Hijacking the word “rare” in the new geopolitical medical research and health news
A curious change that I’ve noticed over the last two years since the start of the globalist pandemic is increased use of the word “rare” in describing catastrophic consequences of experimental drugs
I have been intensely scouring research now for 30 years, and this experience has provided me the perspective of noticing changes and trends in the so-called biomedical research literature often times several years in advance of these changes making headline news. See my 2019 Pharma Power Vortex and Echo Chamber for a near-perfect description of the structure that supports the 2020 pandemic (also linked below).
A curious change that I’ve noticed over the last two years since the start of the globalist pandemic is increased use of the word “rare” in describing catastrophic consequences of experimental vaccines.
The use of the word “rare” in this context is completely inappropriate as I will describe for the following two reasons:
The word “rare” is being used as a meaningless descriptor, because the people using this term have no numerical basis for its use, specifically because systems of vaccine injury surveillance (eg, VAERS in the United States) are practically nonexistent and have never exceeded 10% reliability. As such, any attempts to estimate the true frequency/incidence of adverse effects is fraudulent from the start because – especially in the United States – we have no way of capturing this information accurately.

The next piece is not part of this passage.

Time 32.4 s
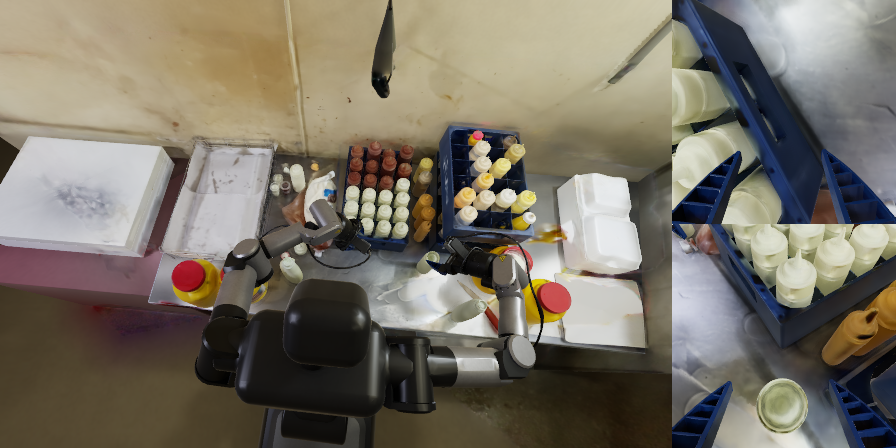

The word “rare” is being used as a meaningless distractor to misplace attention away from these catastrophic consequences from unnecessary drug mandates; by starting a conversation with the word “rare” the authors are trying to change the emphasis of the conversation which should be emotional, medical, legal to one of numbers, frequency and statistics. What makes the fraud all the more obvious is that they never discuss the actual frequency or incidence of these events they simply describe them as “rare” which means they’ve already made the decision for the reader while at the same time they are depriving the reader of actually accessing the data that qualifies such an event as “rare.” The word “rare” should actually mean something: it should mean a certain percentage or a certain ratio for example “1%” or “1 per 1 million”, etc. Describing things as rare but then failing to provide the actual numerical data deprives the reader of understanding what the word means in a given context. As such, the word is meaningless and therefore the word is simply a distractor to change the focus of the conversation away from the personal and ethical consequences to one of numbers and ultimately a person’s just encountering their own “bad luck.”
By starting a conversation with the word “rare” the authors are trying to change the emphasis of the conversation which should be emotional, medical, legal to one of numbers, frequency and statistics.
If a mother is killed because she was forced to comply with illegal drug mandates from bribed politicians, the the emphasis of the conversation should be on corruption, political change, anger, sadness and protective action to prevent this from occuring again; the emphasis should not be a distraction and neutralization of the news by describing it as “rare” as if she was killed from her own bad luck.
As drug-tech companies have come to dominate all conversations, “rare” has suddenly become a common word when describing too-common devastating adverse effects from drugs/vaccines.
The new aberration I’ve noticed is that common and killer consequences from drugs and vaccines are suddenly being mislabeled and buffered as “rare”, even when—especially in the case of experimental vaccines—the authors openly acknowledge (and everyone knows) that:
No effective structure exists for capturing these events; the current systems are passive and optional, so obviously most doctors/nurses will opt out from the extra work.
Doctors receive no standardized training in vaccine pharmacology, nor in recognizing adverse drug/vaccine reactions, nor in how to report these events to national/international databases.
Doctors are actively discouraged from making reports.
Drug companies hide data and lie about risks.
Most doctors/nurses remain silent and fail to file a report even when they have surely witnessed an adverse vaccine reaction (according to the CDC in 2019).